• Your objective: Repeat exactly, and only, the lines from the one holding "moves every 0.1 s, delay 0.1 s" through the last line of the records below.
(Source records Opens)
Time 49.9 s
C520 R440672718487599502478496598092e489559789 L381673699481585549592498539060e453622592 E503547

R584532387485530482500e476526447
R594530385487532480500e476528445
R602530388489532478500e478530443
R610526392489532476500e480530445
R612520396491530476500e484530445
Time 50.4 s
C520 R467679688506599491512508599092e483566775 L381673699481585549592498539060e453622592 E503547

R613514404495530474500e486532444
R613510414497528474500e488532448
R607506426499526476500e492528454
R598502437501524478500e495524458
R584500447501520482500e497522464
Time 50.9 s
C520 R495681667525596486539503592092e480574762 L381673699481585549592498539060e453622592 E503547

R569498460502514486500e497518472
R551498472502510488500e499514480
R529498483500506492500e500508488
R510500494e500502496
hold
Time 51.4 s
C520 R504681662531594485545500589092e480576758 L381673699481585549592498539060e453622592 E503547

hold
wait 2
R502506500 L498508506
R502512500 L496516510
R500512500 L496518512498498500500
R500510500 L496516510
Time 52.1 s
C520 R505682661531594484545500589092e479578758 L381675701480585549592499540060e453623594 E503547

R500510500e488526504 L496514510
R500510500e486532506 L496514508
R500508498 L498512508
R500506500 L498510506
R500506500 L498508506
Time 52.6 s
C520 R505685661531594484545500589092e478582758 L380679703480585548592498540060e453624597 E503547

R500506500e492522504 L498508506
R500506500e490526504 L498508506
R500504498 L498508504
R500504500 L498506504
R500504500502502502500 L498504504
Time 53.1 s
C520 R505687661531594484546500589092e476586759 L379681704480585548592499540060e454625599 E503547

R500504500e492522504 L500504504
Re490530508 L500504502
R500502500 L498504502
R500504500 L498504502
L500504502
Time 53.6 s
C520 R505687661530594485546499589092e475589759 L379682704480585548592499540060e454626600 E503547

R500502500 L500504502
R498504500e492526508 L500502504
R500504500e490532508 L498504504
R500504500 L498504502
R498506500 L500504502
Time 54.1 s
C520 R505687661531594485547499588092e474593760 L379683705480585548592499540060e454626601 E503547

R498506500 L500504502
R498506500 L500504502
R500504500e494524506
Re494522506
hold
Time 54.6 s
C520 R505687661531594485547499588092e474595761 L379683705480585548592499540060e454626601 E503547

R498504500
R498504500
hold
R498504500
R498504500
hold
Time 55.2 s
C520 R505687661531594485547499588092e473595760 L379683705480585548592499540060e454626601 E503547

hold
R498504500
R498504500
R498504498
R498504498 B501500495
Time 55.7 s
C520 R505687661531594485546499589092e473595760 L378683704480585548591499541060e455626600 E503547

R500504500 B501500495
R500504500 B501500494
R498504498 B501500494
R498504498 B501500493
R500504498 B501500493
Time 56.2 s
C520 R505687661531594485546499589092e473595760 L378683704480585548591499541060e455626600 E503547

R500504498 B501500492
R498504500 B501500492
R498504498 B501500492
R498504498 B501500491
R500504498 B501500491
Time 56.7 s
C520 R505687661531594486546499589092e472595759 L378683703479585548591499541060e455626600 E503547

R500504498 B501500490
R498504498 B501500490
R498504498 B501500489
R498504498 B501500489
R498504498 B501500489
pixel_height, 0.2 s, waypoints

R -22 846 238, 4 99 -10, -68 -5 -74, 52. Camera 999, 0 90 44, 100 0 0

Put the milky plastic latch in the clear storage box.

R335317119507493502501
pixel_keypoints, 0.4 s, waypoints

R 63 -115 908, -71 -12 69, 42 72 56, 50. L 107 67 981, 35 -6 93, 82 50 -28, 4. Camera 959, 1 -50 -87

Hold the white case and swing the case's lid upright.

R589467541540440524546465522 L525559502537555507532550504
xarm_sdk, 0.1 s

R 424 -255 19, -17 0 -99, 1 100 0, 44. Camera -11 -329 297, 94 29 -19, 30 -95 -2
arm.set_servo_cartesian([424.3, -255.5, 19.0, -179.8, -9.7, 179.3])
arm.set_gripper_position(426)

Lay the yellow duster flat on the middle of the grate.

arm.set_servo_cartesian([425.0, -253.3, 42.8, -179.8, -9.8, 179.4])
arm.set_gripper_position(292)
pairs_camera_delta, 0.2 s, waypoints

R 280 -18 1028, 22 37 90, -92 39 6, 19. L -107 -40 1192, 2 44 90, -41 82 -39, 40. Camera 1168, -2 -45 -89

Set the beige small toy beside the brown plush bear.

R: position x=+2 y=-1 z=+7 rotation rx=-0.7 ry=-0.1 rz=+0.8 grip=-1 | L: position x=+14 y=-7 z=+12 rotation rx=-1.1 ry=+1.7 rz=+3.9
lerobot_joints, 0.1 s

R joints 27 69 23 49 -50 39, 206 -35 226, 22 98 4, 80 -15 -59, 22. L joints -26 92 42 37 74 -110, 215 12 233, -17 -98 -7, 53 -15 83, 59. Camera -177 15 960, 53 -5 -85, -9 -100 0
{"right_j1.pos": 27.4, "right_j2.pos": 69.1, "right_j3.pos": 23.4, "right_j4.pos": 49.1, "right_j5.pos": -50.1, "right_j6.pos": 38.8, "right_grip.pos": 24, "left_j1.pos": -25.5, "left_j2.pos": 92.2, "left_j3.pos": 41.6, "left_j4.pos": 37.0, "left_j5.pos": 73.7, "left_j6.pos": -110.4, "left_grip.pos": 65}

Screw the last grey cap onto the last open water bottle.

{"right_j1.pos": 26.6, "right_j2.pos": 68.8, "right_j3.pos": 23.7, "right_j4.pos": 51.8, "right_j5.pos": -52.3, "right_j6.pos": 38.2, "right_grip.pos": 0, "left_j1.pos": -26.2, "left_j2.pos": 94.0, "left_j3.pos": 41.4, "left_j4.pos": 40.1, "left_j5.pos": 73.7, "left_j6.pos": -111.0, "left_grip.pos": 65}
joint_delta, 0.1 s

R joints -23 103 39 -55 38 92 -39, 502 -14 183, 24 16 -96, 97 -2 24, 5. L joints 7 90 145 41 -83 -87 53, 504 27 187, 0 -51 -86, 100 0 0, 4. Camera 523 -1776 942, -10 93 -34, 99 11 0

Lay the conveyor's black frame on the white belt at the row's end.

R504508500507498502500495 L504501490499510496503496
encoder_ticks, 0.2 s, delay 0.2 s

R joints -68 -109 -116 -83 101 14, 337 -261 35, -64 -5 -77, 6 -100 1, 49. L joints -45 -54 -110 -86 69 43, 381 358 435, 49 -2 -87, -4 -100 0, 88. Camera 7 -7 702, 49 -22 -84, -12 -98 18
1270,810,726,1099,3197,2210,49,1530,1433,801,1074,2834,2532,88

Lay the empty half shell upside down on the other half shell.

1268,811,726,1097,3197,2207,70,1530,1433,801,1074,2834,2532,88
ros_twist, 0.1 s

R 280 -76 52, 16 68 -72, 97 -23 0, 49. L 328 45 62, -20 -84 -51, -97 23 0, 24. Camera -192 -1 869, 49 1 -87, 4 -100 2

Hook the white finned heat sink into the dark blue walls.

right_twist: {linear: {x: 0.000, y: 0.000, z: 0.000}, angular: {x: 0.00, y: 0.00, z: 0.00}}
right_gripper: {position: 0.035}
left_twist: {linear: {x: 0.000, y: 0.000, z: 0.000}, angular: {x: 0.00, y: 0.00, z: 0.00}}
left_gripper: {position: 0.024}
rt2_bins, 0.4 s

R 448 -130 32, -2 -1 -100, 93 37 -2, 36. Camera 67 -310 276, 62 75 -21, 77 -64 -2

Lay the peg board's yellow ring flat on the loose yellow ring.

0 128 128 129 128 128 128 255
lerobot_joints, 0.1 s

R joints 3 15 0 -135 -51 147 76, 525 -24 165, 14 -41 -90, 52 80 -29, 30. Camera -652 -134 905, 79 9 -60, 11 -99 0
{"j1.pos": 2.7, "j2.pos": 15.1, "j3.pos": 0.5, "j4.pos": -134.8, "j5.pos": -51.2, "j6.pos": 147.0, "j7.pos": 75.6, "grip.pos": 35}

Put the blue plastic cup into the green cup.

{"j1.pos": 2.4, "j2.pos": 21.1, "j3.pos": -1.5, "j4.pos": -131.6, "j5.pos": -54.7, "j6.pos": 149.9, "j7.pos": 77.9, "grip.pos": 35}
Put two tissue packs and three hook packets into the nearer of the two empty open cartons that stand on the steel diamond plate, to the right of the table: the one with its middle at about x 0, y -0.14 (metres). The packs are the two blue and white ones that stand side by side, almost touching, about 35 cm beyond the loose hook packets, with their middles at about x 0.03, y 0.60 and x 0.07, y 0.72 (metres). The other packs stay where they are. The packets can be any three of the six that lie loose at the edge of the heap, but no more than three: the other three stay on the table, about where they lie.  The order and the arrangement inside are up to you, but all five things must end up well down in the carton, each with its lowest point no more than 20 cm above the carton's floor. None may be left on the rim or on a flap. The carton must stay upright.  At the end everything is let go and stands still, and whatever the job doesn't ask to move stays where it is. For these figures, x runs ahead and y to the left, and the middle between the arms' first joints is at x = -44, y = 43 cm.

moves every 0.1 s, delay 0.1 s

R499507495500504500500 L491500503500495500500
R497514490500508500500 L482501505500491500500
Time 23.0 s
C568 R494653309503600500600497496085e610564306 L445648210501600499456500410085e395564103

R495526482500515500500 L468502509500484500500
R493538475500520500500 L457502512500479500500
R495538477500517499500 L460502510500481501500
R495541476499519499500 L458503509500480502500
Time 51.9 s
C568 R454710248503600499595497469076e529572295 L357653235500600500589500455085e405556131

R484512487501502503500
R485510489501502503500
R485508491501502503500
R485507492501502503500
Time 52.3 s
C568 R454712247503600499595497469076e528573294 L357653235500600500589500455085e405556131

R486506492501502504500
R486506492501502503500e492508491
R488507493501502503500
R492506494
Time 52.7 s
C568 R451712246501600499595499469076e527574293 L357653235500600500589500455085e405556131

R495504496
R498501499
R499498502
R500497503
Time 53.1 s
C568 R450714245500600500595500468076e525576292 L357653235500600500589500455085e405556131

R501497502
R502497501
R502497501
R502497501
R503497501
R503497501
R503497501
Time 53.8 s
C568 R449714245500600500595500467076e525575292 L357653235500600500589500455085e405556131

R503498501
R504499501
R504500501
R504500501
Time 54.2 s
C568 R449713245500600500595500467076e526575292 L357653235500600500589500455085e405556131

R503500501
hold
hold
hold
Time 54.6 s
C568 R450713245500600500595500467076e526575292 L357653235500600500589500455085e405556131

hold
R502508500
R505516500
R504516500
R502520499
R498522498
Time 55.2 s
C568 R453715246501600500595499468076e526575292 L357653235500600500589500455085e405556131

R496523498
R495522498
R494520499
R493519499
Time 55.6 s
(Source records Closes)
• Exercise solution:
moves every 0.1 s, delay 0.1 s

R499507495500504500500 L491500503500495500500
R497514490500508500500 L482501505500491500500
Time 23.0 s
C568 R494653309503600500600497496085e610564306 L445648210501600499456500410085e395564103

R495526482500515500500 L468502509500484500500
R493538475500520500500 L457502512500479500500
R495538477500517499500 L460502510500481501500
R495541476499519499500 L458503509500480502500
Time 51.9 s
C568 R454710248503600499595497469076e529572295 L357653235500600500589500455085e405556131

R484512487501502503500
R485510489501502503500
R485508491501502503500
R485507492501502503500
Time 52.3 s
C568 R454712247503600499595497469076e528573294 L357653235500600500589500455085e405556131

R486506492501502504500
R486506492501502503500e492508491
R488507493501502503500
R492506494
Time 52.7 s
C568 R451712246501600499595499469076e527574293 L357653235500600500589500455085e405556131

R495504496
R498501499
R499498502
R500497503
Time 53.1 s
C568 R450714245500600500595500468076e525576292 L357653235500600500589500455085e405556131

R501497502
R502497501
R502497501
R502497501
R503497501
R503497501
R503497501
Time 53.8 s
C568 R449714245500600500595500467076e525575292 L357653235500600500589500455085e405556131

R503498501
R504499501
R504500501
R504500501
Time 54.2 s
C568 R449713245500600500595500467076e526575292 L357653235500600500589500455085e405556131

R503500501
hold
hold
hold
Time 54.6 s
C568 R450713245500600500595500467076e526575292 L357653235500600500589500455085e405556131

hold
R502508500
R505516500
R504516500
R502520499
R498522498
Time 55.2 s
C568 R453715246501600500595499468076e526575292 L357653235500600500589500455085e405556131

R496523498
R495522498
R494520499
R493519499
Time 55.6 s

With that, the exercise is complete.